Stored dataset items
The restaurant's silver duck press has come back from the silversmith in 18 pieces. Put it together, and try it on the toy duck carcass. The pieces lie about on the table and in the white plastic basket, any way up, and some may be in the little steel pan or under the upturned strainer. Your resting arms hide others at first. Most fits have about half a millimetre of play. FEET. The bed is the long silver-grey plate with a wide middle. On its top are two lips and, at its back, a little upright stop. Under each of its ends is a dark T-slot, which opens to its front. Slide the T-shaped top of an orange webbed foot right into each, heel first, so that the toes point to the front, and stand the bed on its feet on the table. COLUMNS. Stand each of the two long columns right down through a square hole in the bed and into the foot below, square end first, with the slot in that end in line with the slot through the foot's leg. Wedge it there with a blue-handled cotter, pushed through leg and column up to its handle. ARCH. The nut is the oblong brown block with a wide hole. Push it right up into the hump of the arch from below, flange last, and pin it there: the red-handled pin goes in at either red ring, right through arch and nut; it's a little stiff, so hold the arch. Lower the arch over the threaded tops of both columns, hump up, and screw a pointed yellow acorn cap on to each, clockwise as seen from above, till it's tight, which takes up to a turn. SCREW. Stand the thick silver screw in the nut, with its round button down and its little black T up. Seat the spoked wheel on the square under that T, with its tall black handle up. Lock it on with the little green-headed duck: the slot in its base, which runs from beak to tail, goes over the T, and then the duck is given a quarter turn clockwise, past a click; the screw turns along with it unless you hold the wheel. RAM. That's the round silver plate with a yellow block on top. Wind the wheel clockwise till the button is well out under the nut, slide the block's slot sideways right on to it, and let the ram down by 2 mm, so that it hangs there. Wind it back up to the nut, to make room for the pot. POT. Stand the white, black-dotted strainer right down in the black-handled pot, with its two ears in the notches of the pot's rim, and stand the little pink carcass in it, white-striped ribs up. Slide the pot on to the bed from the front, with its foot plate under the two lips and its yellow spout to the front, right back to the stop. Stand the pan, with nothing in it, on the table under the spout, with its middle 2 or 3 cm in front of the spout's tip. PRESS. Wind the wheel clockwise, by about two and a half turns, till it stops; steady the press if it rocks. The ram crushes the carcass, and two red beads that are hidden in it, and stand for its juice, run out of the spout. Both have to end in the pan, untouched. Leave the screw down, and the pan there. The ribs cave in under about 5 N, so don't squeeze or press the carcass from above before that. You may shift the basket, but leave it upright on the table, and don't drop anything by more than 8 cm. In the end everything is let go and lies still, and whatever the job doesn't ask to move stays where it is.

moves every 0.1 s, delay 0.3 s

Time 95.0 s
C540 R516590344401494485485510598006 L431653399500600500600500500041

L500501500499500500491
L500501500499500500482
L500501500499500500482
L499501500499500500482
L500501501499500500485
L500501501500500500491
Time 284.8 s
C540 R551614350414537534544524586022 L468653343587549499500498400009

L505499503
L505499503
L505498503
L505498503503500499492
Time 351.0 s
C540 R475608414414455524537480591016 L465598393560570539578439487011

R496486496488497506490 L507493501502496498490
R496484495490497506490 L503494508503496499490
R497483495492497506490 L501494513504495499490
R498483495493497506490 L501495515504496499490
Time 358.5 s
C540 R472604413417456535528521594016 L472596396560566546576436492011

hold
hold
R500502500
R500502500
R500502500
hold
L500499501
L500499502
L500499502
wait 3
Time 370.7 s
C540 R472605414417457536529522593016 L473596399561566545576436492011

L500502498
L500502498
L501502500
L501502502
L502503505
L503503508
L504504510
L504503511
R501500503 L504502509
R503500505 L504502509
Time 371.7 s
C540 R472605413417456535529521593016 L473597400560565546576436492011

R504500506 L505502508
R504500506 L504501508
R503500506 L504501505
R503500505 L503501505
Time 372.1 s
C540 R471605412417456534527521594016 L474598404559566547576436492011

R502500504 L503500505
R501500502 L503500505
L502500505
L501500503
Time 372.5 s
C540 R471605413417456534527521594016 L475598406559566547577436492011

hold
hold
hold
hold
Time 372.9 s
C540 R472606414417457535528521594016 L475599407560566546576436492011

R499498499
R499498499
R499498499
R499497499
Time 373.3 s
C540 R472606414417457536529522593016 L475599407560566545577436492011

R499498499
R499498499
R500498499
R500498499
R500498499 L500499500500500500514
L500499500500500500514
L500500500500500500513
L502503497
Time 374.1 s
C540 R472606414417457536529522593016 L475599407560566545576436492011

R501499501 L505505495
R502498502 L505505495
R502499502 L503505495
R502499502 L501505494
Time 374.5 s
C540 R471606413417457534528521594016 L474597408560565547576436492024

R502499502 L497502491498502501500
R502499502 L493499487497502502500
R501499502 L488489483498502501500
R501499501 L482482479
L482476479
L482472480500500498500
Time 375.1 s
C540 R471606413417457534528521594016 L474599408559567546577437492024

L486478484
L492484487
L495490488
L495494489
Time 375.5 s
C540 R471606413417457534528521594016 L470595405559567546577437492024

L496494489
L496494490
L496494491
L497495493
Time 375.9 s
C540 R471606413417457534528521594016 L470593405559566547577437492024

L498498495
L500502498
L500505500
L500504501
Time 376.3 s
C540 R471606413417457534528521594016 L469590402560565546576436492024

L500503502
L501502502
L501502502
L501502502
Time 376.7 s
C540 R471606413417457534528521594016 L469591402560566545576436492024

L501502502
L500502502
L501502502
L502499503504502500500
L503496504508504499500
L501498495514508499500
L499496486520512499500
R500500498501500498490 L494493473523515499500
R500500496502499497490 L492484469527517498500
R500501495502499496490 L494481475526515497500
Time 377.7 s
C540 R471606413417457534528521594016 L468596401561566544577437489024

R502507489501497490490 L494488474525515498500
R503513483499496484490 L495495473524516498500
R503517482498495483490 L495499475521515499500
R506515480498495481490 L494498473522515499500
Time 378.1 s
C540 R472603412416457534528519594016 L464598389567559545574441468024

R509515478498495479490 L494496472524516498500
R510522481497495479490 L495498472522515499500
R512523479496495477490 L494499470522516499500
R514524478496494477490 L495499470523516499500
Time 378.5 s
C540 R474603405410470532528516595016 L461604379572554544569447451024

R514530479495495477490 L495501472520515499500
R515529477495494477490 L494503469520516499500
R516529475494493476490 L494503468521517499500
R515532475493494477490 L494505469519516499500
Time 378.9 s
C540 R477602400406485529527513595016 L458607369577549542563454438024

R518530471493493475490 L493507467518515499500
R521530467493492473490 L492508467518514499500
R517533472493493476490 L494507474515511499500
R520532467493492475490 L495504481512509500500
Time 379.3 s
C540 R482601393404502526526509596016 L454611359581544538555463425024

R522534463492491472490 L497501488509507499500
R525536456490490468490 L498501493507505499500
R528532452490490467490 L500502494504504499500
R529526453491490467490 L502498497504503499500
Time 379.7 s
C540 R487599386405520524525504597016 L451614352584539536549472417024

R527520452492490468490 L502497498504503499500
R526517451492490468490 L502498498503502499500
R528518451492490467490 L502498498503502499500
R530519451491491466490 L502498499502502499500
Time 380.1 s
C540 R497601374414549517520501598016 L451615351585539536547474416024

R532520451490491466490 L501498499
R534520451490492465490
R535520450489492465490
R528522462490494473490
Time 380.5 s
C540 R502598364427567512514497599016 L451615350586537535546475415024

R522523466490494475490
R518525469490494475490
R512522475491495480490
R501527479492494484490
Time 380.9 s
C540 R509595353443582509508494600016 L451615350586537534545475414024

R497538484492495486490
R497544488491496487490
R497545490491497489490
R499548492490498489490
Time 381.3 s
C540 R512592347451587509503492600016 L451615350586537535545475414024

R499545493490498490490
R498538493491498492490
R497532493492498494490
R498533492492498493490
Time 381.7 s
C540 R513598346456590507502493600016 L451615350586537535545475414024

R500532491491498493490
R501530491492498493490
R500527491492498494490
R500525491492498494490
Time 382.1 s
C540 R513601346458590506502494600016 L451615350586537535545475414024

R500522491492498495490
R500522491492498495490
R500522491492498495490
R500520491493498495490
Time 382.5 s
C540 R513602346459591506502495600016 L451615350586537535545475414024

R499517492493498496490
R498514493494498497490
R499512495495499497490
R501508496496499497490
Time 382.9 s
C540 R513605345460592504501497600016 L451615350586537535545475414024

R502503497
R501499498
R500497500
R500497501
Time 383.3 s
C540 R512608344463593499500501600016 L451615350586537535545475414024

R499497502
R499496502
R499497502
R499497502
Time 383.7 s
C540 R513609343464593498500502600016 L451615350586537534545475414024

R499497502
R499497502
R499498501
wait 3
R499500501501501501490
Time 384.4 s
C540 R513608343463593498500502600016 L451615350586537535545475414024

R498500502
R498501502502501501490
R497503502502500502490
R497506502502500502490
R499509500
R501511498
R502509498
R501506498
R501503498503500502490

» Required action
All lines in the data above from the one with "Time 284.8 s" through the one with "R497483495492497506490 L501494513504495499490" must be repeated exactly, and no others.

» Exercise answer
Time 284.8 s
C540 R551614350414537534544524586022 L468653343587549499500498400009

L505499503
L505499503
L505498503
L505498503503500499492
Time 351.0 s
C540 R475608414414455524537480591016 L465598393560570539578439487011

R496486496488497506490 L507493501502496498490
R496484495490497506490 L503494508503496499490
R497483495492497506490 L501494513504495499490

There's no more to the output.